XVII. Assim, tal interpretação é gravemente violadora das legítimas expectativas da população que durante anos criou a convicção, com base na informação disponível publicamente e na prática reiterada dos pagamentos realizados à generalidade dos trabalhadores de que o F.G.S. assegura o pagamento de créditos em montante sensivelmente entre os oito e os dez mil euros.

XVIII. O acolhimento da interpretação feita na douta sentença recorrida, é, violadora dos princípios da igualdade - na sua vertente da igualdade de tratamento –; e do princípio da proteção da confiança, constitucionalmente consagrados.
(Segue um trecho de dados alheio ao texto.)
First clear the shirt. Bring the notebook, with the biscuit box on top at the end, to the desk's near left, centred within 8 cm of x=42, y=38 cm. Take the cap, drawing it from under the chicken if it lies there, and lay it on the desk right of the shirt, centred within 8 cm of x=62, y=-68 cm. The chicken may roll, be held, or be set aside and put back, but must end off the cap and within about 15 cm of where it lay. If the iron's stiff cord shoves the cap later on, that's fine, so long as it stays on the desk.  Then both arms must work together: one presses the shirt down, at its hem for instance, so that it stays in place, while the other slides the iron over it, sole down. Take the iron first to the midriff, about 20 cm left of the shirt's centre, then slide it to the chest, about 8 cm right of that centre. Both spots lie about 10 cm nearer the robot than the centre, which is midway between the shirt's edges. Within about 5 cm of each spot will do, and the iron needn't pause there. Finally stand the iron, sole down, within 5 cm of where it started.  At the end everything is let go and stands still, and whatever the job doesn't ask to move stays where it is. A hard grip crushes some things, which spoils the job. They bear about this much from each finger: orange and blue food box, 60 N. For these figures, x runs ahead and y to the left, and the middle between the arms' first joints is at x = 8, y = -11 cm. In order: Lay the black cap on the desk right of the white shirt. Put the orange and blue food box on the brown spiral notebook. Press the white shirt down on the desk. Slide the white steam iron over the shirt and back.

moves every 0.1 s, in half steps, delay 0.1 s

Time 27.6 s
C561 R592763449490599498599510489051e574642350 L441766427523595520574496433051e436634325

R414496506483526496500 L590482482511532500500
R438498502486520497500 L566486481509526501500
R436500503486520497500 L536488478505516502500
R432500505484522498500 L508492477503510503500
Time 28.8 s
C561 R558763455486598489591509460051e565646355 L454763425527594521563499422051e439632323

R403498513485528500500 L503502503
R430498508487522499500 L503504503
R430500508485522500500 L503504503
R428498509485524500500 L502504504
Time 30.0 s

XIX. Senão vejamos: como extensamente se referiu acima, o Recorrido mantém a prática reiterada há já décadas e publicita e transmite pelos respetivos meios (site, informação nos Balcões de Atendimento, etc), o pagamento de créditos laborais segundo a fórmula de cálculo acima transcrita 6 X 3 X 600,00 €
= 10.800,00€.

XX. Isto quer dizer que durante décadas, e atualmente, quando um trabalhador apresente o seu requerimento ao Recorrido para pagamento dos créditos laborais, este - o Recorrido – paga até ao limite máximo daquele montante global (presentemente 10.800,00€). Isto é assim, em centenas e centenas de procedimentos administrativos junto do Recorrido.

XXI. Ora, a acolher esta interpretação, que determina o limite máximo assegurado pelo Recorrido de 6 meses de retribuição, dois trabalhadores que aufiram o salário mínimo nacional; que apresentem o seu requerimento ao Recorrido na fase administrativa e na fase judicial poderão ver assegurados limites totalmente desiguais. Isto porque um dos trabalhadores poderá na fase administrativa receber 10.800,00€ e o outro trabalhador, que por outras questões não lhe tenham sido reconhecidos os créditos laborais na fase administrativa e tenha de recorrer à via judicial, é-lhe imposto, por esta via, o limite máximo de 6 vezes a retribuição (3.600,00€).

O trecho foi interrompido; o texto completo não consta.